McGinn broke his promise, a promise which he clearly had no intention of ever keeping. That makes him a "fucking liar".
11
If you want to nitpick his actual words like a lawyer, and he is one, it is not a flop.

What the voters heard, and what his campaign spun it as, was that he didn't like the tunnel but he would step out of the way, not obstruct, and let others lead. Everything he has done since being in office is loudmouth, insert himself and obstruct. To the voters who listened to his campaign message - he flopped.

I voted against him mostly because of this single issue. I didn't believe his change of policy in the campaign. I didn't particularly like Mallahan, but McGinn has been so utterly incompetent on any issue because of his devotion to obstruct the tunnel, that I'm glad I voted against him, and I'm certainly not voting for him again.
12
And what is wrong with Seattle that progressive values like boosting transit, intelligently managing existing roads, supporting alternate transportation and decreasing emissions are controversial? There are some things that are common sense.

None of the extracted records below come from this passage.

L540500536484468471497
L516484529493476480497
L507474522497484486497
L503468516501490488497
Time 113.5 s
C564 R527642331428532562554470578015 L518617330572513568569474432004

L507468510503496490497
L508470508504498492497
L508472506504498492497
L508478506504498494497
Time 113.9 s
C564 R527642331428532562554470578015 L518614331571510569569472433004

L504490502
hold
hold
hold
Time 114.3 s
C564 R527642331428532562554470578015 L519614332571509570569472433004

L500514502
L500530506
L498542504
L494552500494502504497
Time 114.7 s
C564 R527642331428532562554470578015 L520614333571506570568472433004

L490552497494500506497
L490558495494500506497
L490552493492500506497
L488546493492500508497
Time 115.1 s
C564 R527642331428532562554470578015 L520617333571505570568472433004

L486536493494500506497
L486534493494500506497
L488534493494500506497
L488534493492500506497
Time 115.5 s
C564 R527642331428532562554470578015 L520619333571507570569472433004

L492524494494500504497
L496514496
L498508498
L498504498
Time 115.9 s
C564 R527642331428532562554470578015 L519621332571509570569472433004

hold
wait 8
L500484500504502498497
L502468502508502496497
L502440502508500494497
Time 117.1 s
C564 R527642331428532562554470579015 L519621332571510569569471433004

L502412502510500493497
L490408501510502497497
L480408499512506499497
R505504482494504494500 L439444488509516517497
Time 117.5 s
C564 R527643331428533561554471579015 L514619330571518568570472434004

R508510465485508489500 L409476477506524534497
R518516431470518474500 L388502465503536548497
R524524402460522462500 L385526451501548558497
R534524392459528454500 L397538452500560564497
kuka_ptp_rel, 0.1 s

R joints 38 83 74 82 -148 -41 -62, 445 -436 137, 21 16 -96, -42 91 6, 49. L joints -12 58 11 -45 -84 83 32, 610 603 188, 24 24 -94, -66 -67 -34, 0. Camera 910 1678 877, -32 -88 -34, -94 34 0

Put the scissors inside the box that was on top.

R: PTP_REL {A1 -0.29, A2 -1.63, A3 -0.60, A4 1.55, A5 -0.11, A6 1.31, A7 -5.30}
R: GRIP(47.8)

You can talk about how not having the tunnel or viaduct will increase emissions, but that's simply a red herring. Building space for more cars brings exactly that. Spending billions on practically cars alone is simply saying that your ideas and solutions for our transportation future hinge on a form of transportation geared almost expressly toward single-users.

The gut reaction to this project for many is intensely personal and rarely involves thoughts outside their own sphere. They're afraid that their commute will increase, their route to work will change, their traffic will increase. What about the bigger picture? There are tens of thousands of future Seattle voters that will shoulder the future burdens of this project, whether monetary or environmental. All our sweeping rhetoric about Seattle Climate Action Now! and other palaver, and we kick a big chance to reduce roadway and boost sensible management of our existing thousands of lane miles of roadway down the road? For what? A gilded option to glide a small subset of the population to-and-fro? A few hundred construction jobs but millions in payback to a small handful of corporate interests?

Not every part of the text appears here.